Exato. Na sequência, empreiteiras brasileiras foram chamadas para fazer ferrovias no Iraque, a Arábia Saudita começou a demandar frango halal produzido nos frigoríficos brasileiros num processo compatível com as tradições do islamismo. Hoje, o Brasil é o maior exportador desse tipo de produto no mundo. Apenas no ano passado, os países árabes compraram quase US$ 2,4 bilhões de frango do Brasil. À medida que essa relação comercial evoluiu, o Brasil passou a importar quantidades cada vez mais relevantes de produtos das nações árabes, como combustíveis, fertilizantes e minerais fosfatados — aliás, um produto muito importante, pois permite a correção de solo e a nutrição de aves e bovinos no Centro Oeste nacional, cujo solo carece desses nutrientes.
Então é possível afirmar que o Mundo Árabe ajudou o Brasil a se tornar uma potência global do agronegócio?
Certamente. Os árabes ajudaram o Brasil duplamente a se tornar o celeiro do mundo, como fornecedores de um insumo essencial, que determina a competitividade das cadeias produtivas do agronegócio, e como compradores da produção. Se fossem um país, a Liga Árabe, formada por 22 nações, do Oriente Médio e do norte da África, seria o segundo maior mercado para o agronegócio brasileiro e o terceiro parceiro comercial do Brasil, atrás apenas dos Estados Unidos e da China. Em 2019, as exportações brasileiras à Liga Árabe somaram US$ 12,12 bilhões. As vendas árabes ao Brasil também avançaram e hoje giram em torno de US$ 7 bilhões. Os árabes demandam do País grandes quantidades de carne de frango, açúcar, carne bovina, soja, milho, frutas, lácteos.

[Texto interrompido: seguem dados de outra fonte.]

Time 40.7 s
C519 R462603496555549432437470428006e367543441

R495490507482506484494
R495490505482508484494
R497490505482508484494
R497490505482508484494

Além disso, empresas árabes estão presentes no Brasil. A DP World, de Dubai, controla um dos maiores terminais do Porto de Santos. A Qatar Holdings tem participações na Latam. O fundo saudita Salic tem posições no frigorífico Minerva. Com os árabes, o Brasil estabeleceu relações comerciais benéficas a ambos os lados.
Há espaço para essa parceria comercial seguir crescendo?
Sim. Há muito espaço para isso. Eu diria que essa relação ainda está longe de alcançar todo o seu potencial. Há pouco mais de um ano, a Câmara Árabe fez um estudo para avaliar o potencial de expansão de comércio com o Brasil. Na atual pauta de exportações, podemos perfeitamente sair dos atuais US$ 12,2 bilhões para US$ 20 bilhões em quatro anos (o que representaria uma alta de quase 70%), intensificando, por exemplo, ações de marketing, investimentos produtivos e otimizando a logística. Se incluirmos outros produtos cujo comércio ainda não é tão grande, podemos ir muito além.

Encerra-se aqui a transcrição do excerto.